“Talk about striking it right,” rejoiced Billy as Henri and himself were getting into suitable outfit for a long drive in the cold; “it certainly seems as if our good fairy were on the job to-day.”

“Maybe it was good intent that had something to do with the shaping of this venture,” added Henri. “It isn’t just like we were backing this effort with a solely selfish motive. If we have nothing to gain we might have everything to lose.”

“Come to think of it in that light,” said Billy, “if we don’t gain as much as the point at which we are aiming, it is somebody else that will lose—the Cossack will be minus his life.”

A corporal was calling from the hall below, and the pilots hastened to report themselves at the hangars where the military biplanes—the famous No. 3’s—were in trim for instant flight.

Salisky and Marovitch were ready and waiting, and at the signal from the aviation chief the aeroplanes were off like a shot, soon to be in touch with the directing power of the biggest army under one command in the world’s history of warfare—the Russian forces maneuvered by Grand Duke Nicholas along a battle front of 1,500 miles.

Yet in all the legions before them the hooded pilots, holding hard to the compass-set course of the winged cyclones, would first have eyes for but one equestrian figure, scarlet clad, with a sleeping death coiled in his hand.

From the observers behind them the Boy Aviators had withheld all mention of the original incentive for this particular service—but the time was approaching when this confidence must be extended.

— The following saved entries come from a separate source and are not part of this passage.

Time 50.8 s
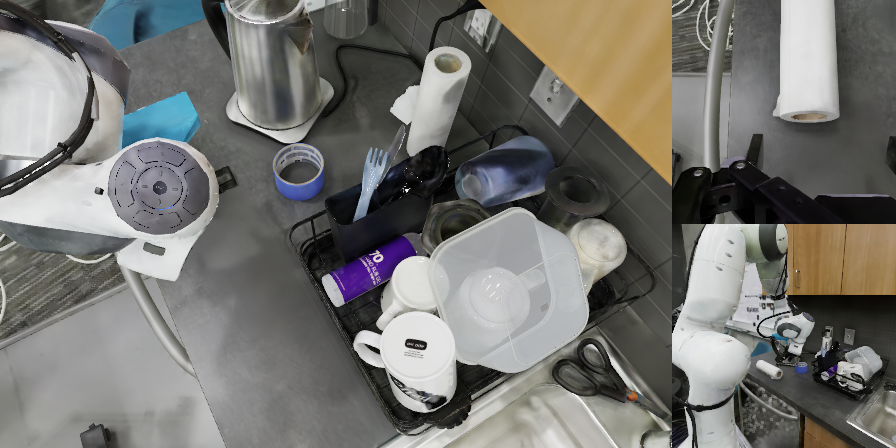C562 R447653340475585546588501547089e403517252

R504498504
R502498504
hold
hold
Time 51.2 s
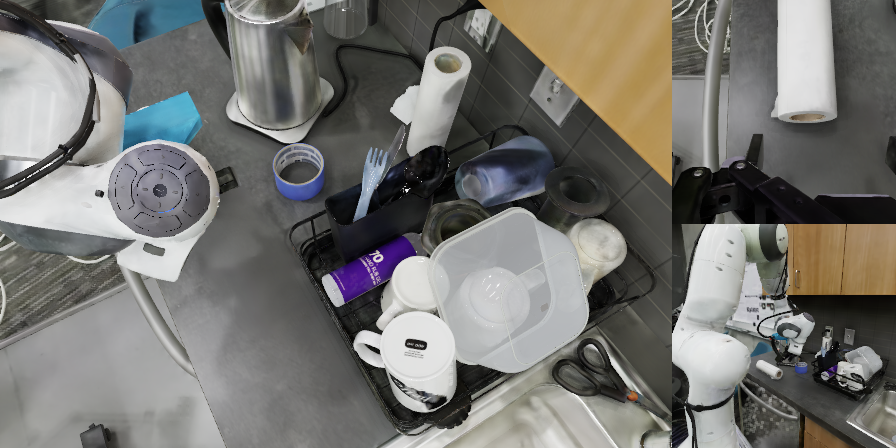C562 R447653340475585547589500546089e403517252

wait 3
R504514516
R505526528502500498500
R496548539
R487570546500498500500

As well address an Eskimo in Arabic as to trip the tongues the lads knew over the language knowledge of Nikita, the wild horseman.

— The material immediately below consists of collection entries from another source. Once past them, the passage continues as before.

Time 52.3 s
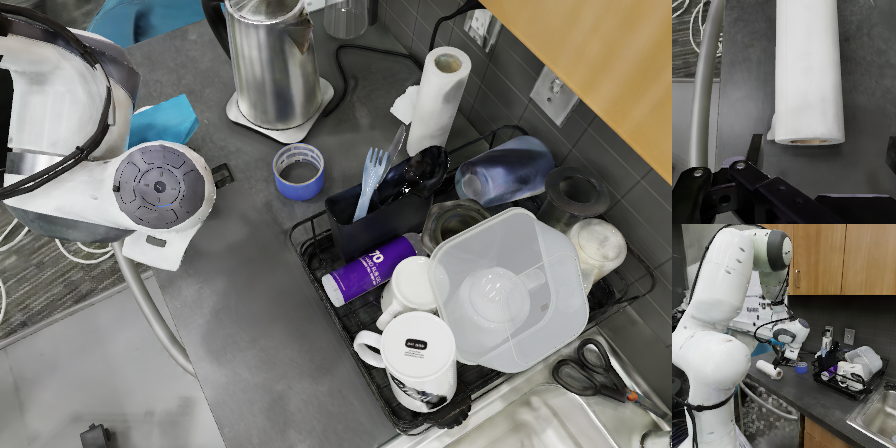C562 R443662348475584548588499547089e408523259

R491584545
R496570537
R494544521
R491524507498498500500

They must speak through the city-bred Muscovites with whom they were traveling—friends in need.

The main thing was to locate immediately the man they would warn and save, and with this end in view, a plea had been made to the observers to give note if in the sweep of their glasses they caught the ground picture of the crimson cavalcade.

But not once during the flight was there even a snapshot of anything like that picture—and it must needs be a waiting game, to be finished with the journey’s end.